The following exercises are Exercise 7 and Exercise 8 on p.38 in Exercises 2B in this book.

  1. Prove that the collection of Borel subsets of $\mathbb{R}$ is translation invariant. More precisely, prove that if $B\subset\mathbb{R}$ is a Borel set and $t\in\mathbb{R}$, then $t+B$ is a Borel set.
  1. Prove that the collection of Borel subsets of $\mathbb{R}$ is dilation invariant.

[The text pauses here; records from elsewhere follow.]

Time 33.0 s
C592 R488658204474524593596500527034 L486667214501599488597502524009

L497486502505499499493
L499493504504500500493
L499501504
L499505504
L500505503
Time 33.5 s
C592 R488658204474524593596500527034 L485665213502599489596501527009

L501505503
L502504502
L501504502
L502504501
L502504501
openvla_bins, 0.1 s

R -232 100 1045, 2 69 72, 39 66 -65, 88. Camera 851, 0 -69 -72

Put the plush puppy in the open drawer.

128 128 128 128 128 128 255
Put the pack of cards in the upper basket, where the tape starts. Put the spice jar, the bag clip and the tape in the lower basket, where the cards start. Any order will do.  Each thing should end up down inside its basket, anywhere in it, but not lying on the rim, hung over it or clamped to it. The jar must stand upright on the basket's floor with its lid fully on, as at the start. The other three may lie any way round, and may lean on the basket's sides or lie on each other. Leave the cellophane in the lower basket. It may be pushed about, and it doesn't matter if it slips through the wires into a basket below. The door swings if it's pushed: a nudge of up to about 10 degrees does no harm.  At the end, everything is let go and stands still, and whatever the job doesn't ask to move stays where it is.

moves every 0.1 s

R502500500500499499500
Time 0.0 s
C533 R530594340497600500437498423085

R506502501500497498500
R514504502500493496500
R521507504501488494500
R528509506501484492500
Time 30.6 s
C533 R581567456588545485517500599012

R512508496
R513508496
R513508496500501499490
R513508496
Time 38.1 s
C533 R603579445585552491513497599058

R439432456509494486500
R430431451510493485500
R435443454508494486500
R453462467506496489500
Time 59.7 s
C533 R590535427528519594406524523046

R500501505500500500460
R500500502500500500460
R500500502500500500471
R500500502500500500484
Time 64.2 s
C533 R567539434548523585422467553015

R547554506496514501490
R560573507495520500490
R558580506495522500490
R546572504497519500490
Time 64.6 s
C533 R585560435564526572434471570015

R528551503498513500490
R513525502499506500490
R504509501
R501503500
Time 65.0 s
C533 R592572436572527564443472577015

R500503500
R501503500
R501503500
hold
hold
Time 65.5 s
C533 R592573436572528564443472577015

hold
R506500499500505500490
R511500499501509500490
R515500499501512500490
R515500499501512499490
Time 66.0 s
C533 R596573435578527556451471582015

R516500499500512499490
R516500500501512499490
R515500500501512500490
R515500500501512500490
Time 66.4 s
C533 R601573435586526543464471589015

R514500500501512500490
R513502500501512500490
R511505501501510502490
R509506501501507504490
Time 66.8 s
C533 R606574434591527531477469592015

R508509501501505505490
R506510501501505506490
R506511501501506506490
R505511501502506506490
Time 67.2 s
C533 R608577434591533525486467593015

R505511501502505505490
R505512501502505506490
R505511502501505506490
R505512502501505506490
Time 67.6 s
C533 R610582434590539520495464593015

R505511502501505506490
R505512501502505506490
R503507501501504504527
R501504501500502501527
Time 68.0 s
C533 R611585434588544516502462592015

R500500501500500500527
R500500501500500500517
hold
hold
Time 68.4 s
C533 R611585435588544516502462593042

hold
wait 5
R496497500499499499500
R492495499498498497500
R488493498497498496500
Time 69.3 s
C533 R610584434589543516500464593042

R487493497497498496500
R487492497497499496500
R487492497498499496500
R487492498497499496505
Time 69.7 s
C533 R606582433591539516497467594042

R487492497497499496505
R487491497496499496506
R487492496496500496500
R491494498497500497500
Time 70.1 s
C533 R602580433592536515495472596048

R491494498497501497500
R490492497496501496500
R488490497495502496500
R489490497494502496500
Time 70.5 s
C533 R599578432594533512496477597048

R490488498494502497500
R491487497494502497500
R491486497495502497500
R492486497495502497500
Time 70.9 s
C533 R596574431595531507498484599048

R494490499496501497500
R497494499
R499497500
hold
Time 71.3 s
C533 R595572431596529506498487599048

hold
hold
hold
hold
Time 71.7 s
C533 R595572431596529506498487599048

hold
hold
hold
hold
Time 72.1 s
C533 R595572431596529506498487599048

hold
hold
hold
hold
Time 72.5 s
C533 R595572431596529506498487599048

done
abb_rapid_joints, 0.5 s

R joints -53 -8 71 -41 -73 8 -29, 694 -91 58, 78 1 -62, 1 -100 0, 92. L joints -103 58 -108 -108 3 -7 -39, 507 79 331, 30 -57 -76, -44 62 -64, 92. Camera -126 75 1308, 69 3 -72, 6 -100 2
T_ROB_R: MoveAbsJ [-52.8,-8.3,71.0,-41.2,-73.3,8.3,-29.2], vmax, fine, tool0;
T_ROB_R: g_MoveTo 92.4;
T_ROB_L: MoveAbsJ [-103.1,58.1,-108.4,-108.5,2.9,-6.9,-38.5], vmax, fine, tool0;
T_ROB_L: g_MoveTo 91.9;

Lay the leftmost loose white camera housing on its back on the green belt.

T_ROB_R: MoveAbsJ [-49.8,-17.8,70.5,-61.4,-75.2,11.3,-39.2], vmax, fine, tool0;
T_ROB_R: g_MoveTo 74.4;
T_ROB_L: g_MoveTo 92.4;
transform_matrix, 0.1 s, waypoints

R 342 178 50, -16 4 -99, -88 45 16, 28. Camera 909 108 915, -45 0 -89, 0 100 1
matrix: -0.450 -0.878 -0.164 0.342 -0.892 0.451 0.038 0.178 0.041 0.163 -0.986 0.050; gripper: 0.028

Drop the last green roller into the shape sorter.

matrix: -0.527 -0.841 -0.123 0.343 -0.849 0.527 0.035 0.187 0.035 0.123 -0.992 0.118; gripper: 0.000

More precisely, prove that if $B\subset\mathbb{R}$ is a Borel set and $t\in\mathbb{R}$, then $tB$ (which is defined to be $\{tb: b\in B\}$) is a Borel set.

2.40 Definition Borel measurable function
Suppose $X\subset\mathbb{R}$. A function $f:X\to\mathbb{R}$ is called Borel measurable if $f^{-1}(B)$ is a Borel set for every Borel set $B\subset\mathbb{R}$.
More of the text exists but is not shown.